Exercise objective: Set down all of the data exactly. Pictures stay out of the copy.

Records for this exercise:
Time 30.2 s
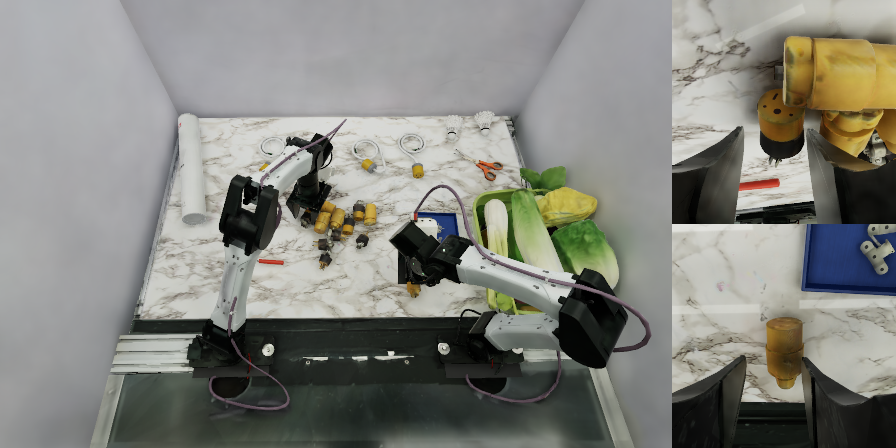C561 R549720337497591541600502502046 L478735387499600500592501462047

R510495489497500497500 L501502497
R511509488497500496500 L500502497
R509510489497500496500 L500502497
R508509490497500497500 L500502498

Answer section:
Time 30.2 s
C561 R549720337497591541600502502046 L478735387499600500592501462047

R510495489497500497500 L501502497
R511509488497500496500 L500502497
R509510489497500496500 L500502497
R508509490497500497500 L500502498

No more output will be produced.